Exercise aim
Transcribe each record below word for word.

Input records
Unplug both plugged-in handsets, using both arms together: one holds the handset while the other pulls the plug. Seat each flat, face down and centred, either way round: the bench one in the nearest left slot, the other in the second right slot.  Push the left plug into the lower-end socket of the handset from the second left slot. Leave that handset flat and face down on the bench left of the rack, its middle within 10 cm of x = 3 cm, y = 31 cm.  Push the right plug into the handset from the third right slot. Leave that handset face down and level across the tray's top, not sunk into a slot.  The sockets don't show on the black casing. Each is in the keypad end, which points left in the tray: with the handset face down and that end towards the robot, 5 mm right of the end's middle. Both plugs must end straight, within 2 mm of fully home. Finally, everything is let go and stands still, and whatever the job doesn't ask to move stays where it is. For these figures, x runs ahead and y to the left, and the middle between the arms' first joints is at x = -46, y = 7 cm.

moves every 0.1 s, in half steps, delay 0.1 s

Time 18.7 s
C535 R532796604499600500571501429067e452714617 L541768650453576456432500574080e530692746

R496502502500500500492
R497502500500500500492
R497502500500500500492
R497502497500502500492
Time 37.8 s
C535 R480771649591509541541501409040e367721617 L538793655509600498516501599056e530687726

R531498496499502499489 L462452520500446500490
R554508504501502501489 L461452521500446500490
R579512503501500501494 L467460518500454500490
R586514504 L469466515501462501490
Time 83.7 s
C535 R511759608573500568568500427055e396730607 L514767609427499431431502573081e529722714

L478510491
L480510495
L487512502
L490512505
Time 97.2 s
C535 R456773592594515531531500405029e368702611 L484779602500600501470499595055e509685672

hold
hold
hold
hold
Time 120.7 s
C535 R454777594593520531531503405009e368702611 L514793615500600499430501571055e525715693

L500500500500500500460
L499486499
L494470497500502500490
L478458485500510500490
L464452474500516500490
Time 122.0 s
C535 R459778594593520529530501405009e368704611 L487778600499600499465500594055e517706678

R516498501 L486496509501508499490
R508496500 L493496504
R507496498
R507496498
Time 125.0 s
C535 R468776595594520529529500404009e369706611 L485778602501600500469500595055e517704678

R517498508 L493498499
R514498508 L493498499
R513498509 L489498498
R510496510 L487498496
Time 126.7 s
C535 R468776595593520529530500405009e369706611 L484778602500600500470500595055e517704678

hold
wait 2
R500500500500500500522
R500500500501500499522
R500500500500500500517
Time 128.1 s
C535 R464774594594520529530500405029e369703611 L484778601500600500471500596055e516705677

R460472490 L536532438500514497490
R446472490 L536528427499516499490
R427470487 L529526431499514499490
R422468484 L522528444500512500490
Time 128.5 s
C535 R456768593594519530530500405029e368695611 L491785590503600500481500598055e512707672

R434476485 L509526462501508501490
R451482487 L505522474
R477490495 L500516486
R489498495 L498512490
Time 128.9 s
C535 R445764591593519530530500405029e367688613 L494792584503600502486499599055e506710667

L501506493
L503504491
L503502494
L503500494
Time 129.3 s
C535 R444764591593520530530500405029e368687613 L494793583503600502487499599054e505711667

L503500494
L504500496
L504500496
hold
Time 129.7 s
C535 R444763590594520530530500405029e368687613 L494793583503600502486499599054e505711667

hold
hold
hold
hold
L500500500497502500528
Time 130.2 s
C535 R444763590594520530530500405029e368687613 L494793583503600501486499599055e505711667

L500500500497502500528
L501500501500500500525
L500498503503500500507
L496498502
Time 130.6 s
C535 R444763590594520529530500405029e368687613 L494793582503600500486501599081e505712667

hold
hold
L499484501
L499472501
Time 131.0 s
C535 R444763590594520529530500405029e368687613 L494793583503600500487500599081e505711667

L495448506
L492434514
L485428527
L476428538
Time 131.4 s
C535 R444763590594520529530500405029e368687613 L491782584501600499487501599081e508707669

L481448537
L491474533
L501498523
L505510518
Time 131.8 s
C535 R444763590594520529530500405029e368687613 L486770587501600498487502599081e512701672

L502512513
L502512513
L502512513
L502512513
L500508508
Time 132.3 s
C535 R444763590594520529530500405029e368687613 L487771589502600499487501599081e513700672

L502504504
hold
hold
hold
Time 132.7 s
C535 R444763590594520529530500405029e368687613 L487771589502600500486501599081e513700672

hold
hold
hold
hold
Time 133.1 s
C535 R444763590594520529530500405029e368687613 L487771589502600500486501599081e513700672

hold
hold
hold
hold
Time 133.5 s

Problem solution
Unplug both plugged-in handsets, using both arms together: one holds the handset while the other pulls the plug. Seat each flat, face down and centred, either way round: the bench one in the nearest left slot, the other in the second right slot.  Push the left plug into the lower-end socket of the handset from the second left slot. Leave that handset flat and face down on the bench left of the rack, its middle within 10 cm of x = 3 cm, y = 31 cm.  Push the right plug into the handset from the third right slot. Leave that handset face down and level across the tray's top, not sunk into a slot.  The sockets don't show on the black casing. Each is in the keypad end, which points left in the tray: with the handset face down and that end towards the robot, 5 mm right of the end's middle. Both plugs must end straight, within 2 mm of fully home. Finally, everything is let go and stands still, and whatever the job doesn't ask to move stays where it is. For these figures, x runs ahead and y to the left, and the middle between the arms' first joints is at x = -46, y = 7 cm.

moves every 0.1 s, in half steps, delay 0.1 s

Time 18.7 s
C535 R532796604499600500571501429067e452714617 L541768650453576456432500574080e530692746

R496502502500500500492
R497502500500500500492
R497502500500500500492
R497502497500502500492
Time 37.8 s
C535 R480771649591509541541501409040e367721617 L538793655509600498516501599056e530687726

R531498496499502499489 L462452520500446500490
R554508504501502501489 L461452521500446500490
R579512503501500501494 L467460518500454500490
R586514504 L469466515501462501490
Time 83.7 s
C535 R511759608573500568568500427055e396730607 L514767609427499431431502573081e529722714

L478510491
L480510495
L487512502
L490512505
Time 97.2 s
C535 R456773592594515531531500405029e368702611 L484779602500600501470499595055e509685672

hold
hold
hold
hold
Time 120.7 s
C535 R454777594593520531531503405009e368702611 L514793615500600499430501571055e525715693

L500500500500500500460
L499486499
L494470497500502500490
L478458485500510500490
L464452474500516500490
Time 122.0 s
C535 R459778594593520529530501405009e368704611 L487778600499600499465500594055e517706678

R516498501 L486496509501508499490
R508496500 L493496504
R507496498
R507496498
Time 125.0 s
C535 R468776595594520529529500404009e369706611 L485778602501600500469500595055e517704678

R517498508 L493498499
R514498508 L493498499
R513498509 L489498498
R510496510 L487498496
Time 126.7 s
C535 R468776595593520529530500405009e369706611 L484778602500600500470500595055e517704678

hold
wait 2
R500500500500500500522
R500500500501500499522
R500500500500500500517
Time 128.1 s
C535 R464774594594520529530500405029e369703611 L484778601500600500471500596055e516705677

R460472490 L536532438500514497490
R446472490 L536528427499516499490
R427470487 L529526431499514499490
R422468484 L522528444500512500490
Time 128.5 s
C535 R456768593594519530530500405029e368695611 L491785590503600500481500598055e512707672

R434476485 L509526462501508501490
R451482487 L505522474
R477490495 L500516486
R489498495 L498512490
Time 128.9 s
C535 R445764591593519530530500405029e367688613 L494792584503600502486499599055e506710667

L501506493
L503504491
L503502494
L503500494
Time 129.3 s
C535 R444764591593520530530500405029e368687613 L494793583503600502487499599054e505711667

L503500494
L504500496
L504500496
hold
Time 129.7 s
C535 R444763590594520530530500405029e368687613 L494793583503600502486499599054e505711667

hold
hold
hold
hold
L500500500497502500528
Time 130.2 s
C535 R444763590594520530530500405029e368687613 L494793583503600501486499599055e505711667

L500500500497502500528
L501500501500500500525
L500498503503500500507
L496498502
Time 130.6 s
C535 R444763590594520529530500405029e368687613 L494793582503600500486501599081e505712667

hold
hold
L499484501
L499472501
Time 131.0 s
C535 R444763590594520529530500405029e368687613 L494793583503600500487500599081e505711667

L495448506
L492434514
L485428527
L476428538
Time 131.4 s
C535 R444763590594520529530500405029e368687613 L491782584501600499487501599081e508707669

L481448537
L491474533
L501498523
L505510518
Time 131.8 s
C535 R444763590594520529530500405029e368687613 L486770587501600498487502599081e512701672

L502512513
L502512513
L502512513
L502512513
L500508508
Time 132.3 s
C535 R444763590594520529530500405029e368687613 L487771589502600499487501599081e513700672

L502504504
hold
hold
hold
Time 132.7 s
C535 R444763590594520529530500405029e368687613 L487771589502600500486501599081e513700672

hold
hold
hold
hold
Time 133.1 s
C535 R444763590594520529530500405029e368687613 L487771589502600500486501599081e513700672

hold
hold
hold
hold
Time 133.5 s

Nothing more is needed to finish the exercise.